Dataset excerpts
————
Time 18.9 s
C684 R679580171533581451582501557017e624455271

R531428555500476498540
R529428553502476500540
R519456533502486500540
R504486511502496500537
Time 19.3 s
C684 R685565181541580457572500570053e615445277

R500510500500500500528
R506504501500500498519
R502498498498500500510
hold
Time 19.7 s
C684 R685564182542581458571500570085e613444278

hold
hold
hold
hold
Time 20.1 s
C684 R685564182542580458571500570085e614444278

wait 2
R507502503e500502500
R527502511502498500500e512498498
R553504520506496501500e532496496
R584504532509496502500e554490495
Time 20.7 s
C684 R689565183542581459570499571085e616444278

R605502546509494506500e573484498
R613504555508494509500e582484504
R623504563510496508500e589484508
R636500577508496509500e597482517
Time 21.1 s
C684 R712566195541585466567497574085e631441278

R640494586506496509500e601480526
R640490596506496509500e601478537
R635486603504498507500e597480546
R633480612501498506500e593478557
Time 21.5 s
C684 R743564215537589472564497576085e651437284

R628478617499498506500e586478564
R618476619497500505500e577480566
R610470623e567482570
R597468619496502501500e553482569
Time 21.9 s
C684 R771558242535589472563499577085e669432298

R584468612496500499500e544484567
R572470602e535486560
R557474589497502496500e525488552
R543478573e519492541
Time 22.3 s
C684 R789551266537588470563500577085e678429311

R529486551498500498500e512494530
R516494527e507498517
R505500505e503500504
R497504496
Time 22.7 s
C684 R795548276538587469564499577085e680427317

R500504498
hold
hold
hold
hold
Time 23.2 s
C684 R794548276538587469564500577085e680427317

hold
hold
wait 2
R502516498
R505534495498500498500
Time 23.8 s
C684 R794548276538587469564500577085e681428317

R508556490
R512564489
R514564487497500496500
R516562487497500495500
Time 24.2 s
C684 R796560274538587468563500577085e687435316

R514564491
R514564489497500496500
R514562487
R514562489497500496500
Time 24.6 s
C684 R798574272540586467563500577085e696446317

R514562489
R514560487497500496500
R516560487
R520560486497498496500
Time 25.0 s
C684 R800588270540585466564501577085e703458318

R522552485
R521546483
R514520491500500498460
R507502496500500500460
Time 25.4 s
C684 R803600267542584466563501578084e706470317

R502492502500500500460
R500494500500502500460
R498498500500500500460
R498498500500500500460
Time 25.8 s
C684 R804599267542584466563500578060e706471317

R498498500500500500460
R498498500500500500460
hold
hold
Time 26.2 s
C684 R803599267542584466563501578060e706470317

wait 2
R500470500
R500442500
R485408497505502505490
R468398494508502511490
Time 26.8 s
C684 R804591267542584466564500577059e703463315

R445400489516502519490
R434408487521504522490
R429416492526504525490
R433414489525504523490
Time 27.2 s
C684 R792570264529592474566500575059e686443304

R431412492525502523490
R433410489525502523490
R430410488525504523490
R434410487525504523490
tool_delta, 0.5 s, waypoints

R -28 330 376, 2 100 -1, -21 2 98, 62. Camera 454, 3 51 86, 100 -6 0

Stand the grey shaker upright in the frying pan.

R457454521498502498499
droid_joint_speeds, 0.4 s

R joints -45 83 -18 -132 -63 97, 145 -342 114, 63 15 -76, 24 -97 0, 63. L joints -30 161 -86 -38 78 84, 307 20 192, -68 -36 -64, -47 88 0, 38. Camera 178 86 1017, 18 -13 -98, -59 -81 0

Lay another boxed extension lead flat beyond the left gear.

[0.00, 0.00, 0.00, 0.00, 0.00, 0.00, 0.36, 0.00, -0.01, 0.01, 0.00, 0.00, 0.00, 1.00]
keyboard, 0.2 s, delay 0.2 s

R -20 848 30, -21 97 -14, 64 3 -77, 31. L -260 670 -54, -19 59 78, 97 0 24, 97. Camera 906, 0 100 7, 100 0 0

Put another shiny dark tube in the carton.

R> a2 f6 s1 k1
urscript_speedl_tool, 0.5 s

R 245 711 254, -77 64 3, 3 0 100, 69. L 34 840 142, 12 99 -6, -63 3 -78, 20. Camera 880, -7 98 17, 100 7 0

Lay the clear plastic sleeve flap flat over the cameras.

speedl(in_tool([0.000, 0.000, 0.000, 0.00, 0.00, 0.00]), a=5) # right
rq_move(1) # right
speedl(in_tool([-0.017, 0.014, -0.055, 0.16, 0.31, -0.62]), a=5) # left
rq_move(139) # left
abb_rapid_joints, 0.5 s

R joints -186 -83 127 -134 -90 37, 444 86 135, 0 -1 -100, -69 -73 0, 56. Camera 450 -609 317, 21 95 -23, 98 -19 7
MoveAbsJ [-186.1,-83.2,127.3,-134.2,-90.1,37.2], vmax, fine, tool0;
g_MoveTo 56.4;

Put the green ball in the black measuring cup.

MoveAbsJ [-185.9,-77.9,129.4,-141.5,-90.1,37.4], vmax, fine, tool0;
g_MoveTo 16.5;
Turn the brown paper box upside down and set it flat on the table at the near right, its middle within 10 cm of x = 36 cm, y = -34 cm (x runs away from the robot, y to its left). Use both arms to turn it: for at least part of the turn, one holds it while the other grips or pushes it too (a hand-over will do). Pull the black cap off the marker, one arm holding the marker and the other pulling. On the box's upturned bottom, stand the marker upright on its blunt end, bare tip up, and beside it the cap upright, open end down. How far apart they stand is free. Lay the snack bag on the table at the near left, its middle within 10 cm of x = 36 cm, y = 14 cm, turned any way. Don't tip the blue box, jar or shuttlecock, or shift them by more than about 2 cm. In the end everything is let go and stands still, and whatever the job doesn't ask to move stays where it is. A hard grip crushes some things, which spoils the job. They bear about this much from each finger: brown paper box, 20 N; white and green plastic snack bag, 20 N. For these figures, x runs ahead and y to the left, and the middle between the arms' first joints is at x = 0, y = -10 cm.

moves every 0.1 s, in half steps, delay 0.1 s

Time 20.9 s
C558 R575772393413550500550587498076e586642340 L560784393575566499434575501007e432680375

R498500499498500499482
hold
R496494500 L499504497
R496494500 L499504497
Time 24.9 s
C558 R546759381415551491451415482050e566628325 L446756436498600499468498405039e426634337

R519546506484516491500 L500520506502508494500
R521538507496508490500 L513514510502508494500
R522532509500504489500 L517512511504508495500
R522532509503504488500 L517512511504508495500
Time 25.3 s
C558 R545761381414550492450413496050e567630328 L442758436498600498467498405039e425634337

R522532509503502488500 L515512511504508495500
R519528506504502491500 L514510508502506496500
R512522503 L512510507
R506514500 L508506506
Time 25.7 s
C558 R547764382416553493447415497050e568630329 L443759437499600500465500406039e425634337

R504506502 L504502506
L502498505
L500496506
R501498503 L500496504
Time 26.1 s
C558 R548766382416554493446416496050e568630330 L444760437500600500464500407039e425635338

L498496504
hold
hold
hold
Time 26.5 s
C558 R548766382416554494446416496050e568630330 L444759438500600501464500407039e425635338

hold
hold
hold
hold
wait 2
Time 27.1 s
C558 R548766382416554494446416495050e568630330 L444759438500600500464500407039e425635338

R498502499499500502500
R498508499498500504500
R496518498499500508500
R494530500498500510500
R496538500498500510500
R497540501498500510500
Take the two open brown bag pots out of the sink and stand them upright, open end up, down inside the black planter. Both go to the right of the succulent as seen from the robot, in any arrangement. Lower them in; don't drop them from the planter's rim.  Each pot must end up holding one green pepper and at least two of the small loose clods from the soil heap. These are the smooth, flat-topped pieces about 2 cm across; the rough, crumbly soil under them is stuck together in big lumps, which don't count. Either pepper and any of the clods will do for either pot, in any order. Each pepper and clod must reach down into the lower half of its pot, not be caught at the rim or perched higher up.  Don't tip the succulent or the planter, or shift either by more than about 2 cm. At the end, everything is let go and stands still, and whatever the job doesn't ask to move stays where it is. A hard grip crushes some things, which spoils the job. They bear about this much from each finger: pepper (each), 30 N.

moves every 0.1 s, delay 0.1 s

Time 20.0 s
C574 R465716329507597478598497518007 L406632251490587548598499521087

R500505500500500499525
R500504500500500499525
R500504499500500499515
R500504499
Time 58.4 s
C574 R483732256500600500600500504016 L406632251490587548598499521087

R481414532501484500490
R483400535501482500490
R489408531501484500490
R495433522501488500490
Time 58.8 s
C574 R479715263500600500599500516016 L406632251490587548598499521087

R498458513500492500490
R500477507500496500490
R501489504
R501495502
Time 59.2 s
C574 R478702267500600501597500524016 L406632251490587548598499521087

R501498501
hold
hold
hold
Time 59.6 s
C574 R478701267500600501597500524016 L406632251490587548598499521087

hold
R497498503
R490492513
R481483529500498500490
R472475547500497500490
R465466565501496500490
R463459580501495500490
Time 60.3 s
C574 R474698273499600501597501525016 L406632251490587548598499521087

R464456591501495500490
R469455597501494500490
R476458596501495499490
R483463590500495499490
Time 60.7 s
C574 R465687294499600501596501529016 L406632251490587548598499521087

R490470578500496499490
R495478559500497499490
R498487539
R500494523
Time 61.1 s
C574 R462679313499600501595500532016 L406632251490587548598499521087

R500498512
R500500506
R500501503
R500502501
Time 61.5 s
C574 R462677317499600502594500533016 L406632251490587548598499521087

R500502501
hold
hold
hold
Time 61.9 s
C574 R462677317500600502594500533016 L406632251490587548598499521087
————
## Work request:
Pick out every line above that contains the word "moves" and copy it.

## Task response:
moves every 0.1 s, in half steps, delay 0.1 s
moves every 0.1 s, delay 0.1 s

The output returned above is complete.